Performing Similarity Search

44 Performing Similarity Search

To perform a similarity search against vectors stored in Coherence, you can use the SimilaritySearch aggregator. The easiest way to construct one is by using the Aggregators.similaritySearch factory method.

When constructing the SimilaritySearch aggregator, you need to specify three arguments:

A ValueExtractor that should be used to retrieve the vector attribute from the map entries.
The search vector with which to compare the extracted values.
The maximum number of the results to return.

For example, to search the map containing Book objects, and return up to ten most similar books, you would create a SimilaritySearch aggregator instance like this:

var searchVector = createEmbedding(searchQuery);  // outside of Coherence
var search       = Aggregators.similaritySearch(Book::getSummaryEmbedding, searchVector, 10);

By default, the aggregator will use cosine distance to calculate distance between vectors, but you can change that by calling the fluent algorithm method on the created aggregator instance and passing an instance of a different DistanceAlgorithm implementation:

var search = Aggregators.similaritySearch(Book::getSummaryEmbedding, searchVector, 10)
                        .algorithm(new L2SquaredDistance());

Out of the box, Coherence provides CosineDistance, L2SquaredDistance, and InnerProductDistance implementations, but you can easily add support for additional algorithms by implementing the DistanceAlgorithm interface yourself.

After you have an instance of a SimilaritySearch aggregator, you can perform a similarity search by calling the NamedMap.aggregate method like you normally would:

NamedMap<String, Book>          books   = session.getMap("books");
List<QueryResult<String, Book>> results = books.aggregate(search);

The result of the search is a list of up to the maximum specified QueryResult objects (10, in the previous example), which contain entry key, value, and calculated distance between the search vector and a vector extracted from the specified entry.

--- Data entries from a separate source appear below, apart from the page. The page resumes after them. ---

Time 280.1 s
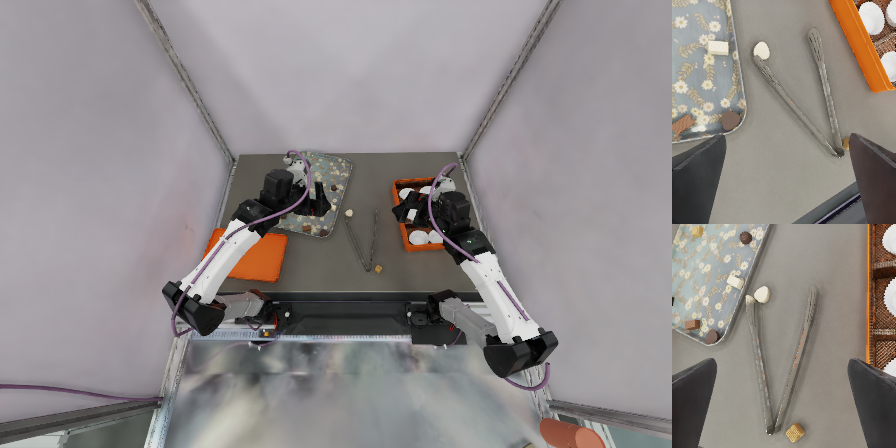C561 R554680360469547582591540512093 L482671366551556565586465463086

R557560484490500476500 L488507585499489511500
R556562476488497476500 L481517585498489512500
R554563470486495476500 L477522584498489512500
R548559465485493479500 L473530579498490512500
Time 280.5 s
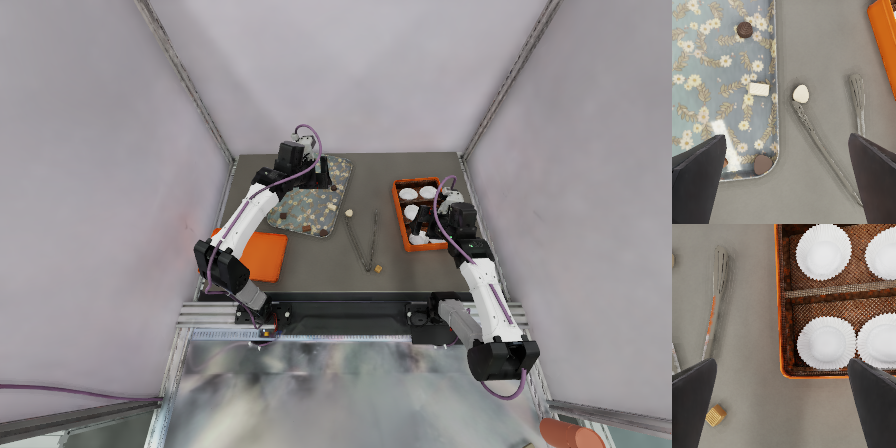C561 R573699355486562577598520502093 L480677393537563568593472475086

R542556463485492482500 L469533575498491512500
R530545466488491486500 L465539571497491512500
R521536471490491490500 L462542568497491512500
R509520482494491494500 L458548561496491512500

The results are sorted by distance, in ascending order, from closest to farthest.

Brute-Force Search

By default, if no index is defined for the vector attribute, Coherence will perform a brute-force search by deserializing every entry, extracting the vector attribute from it, and performing a distance calculation between the extracted vector and the search vector using the specified distance algorithm.

This is fine for small or medium-sized data sets, because Coherence will still perform the search in parallel across cluster members and aggregate the results, but can be very inefficient as the data sets get larger and larger, in which case using one of the supported index types (described in later sections) is recommended.

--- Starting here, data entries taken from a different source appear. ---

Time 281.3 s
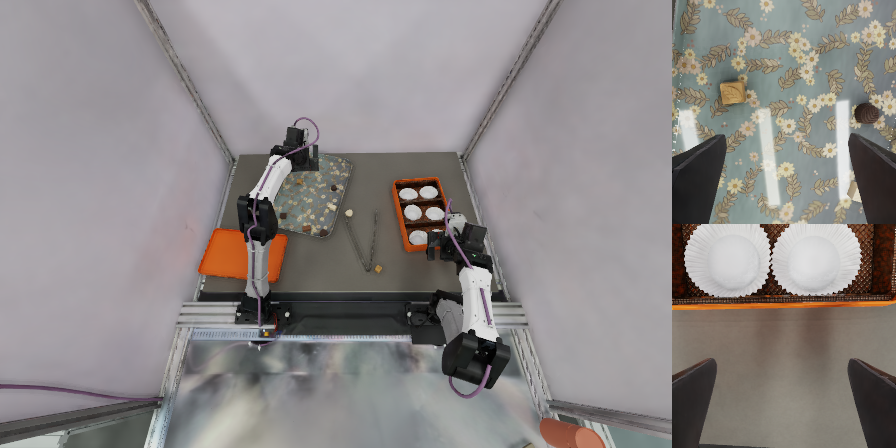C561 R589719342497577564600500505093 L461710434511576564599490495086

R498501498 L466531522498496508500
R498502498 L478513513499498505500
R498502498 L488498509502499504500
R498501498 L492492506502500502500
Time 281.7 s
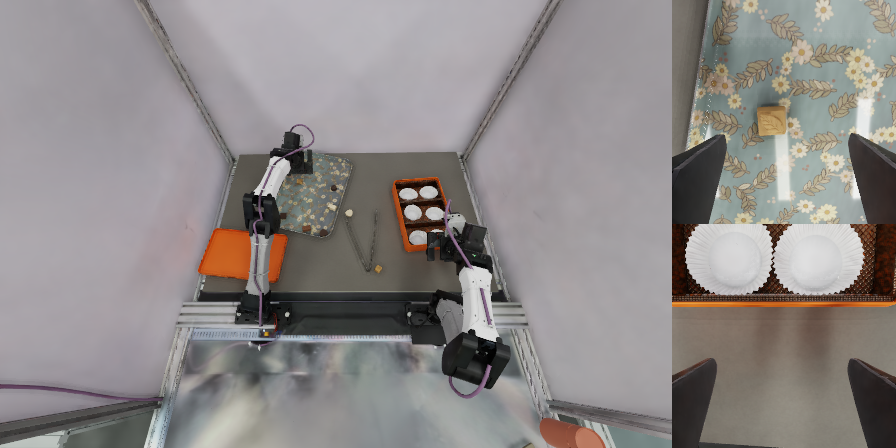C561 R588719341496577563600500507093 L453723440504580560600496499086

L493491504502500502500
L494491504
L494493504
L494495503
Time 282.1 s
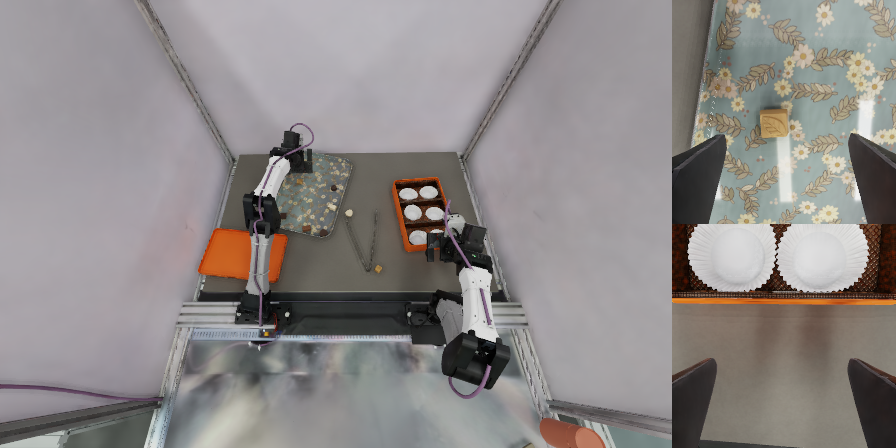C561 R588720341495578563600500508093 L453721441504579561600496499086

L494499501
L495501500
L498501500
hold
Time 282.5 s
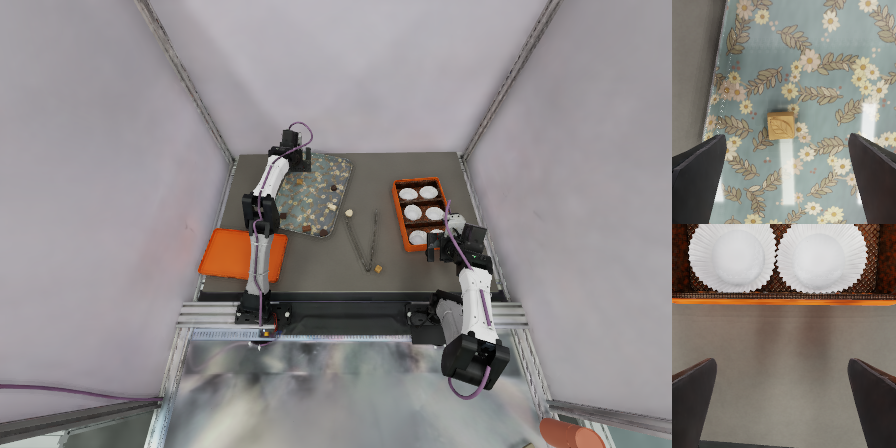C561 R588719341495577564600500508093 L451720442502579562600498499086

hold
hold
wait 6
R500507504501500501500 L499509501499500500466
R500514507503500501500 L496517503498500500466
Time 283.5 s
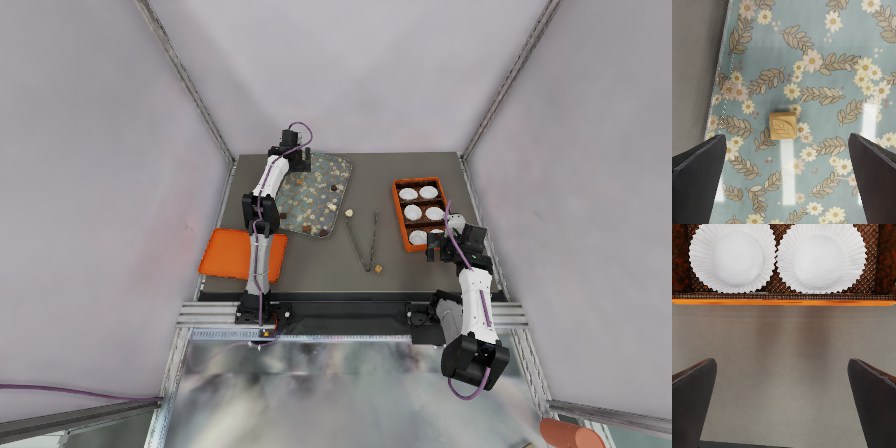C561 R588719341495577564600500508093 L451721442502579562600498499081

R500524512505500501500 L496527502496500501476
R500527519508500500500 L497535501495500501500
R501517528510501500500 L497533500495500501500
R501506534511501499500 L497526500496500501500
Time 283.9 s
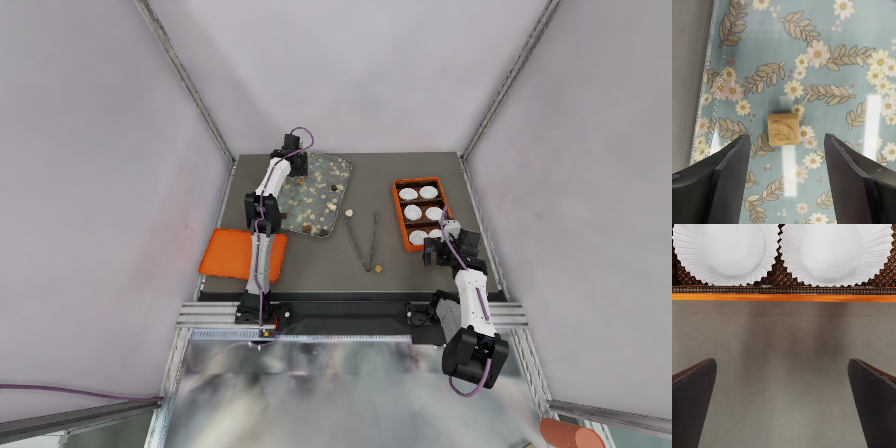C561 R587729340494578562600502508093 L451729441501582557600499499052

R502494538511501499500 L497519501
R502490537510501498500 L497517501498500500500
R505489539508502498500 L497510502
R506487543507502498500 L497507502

However, even when using indexes, it may be beneficial to run the same query using brute force, in order to test recall by comparing the results returned by the (approximate) index-based search and the (exact) brute-force search.

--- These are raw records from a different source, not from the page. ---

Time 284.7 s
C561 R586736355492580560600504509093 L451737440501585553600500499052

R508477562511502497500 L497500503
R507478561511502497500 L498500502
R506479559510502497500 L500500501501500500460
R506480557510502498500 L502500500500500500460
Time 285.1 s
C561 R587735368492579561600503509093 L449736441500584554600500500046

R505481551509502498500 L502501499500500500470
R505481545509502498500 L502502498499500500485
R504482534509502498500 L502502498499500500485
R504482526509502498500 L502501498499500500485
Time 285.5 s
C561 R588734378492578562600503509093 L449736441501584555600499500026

To accomplish that, you can configure the SimilaritySearch aggregator to ignore any configured index and to perform a brute-force search anyway, by calling the bruteForce method on the aggregator instance:

var search = Aggregators.similaritySearch(Book::getSummaryEmbedding, searchVector, 10)
                        .bruteForce();

Indexed Brute-Force Search

It is possible to improve the performance of a brute-force search by creating a forward-only index on the vector attribute using DeserializationAccelerator:

NamedMap<String, Book> books = session.getMap("books");
books.addIndex(new DeserializationAccelerator(Book::getSummaryEmbedding));

This will avoid repeated deserialization of Book values when performing a brute-force search, at the cost of additional memory consumed by the indexed vector instances.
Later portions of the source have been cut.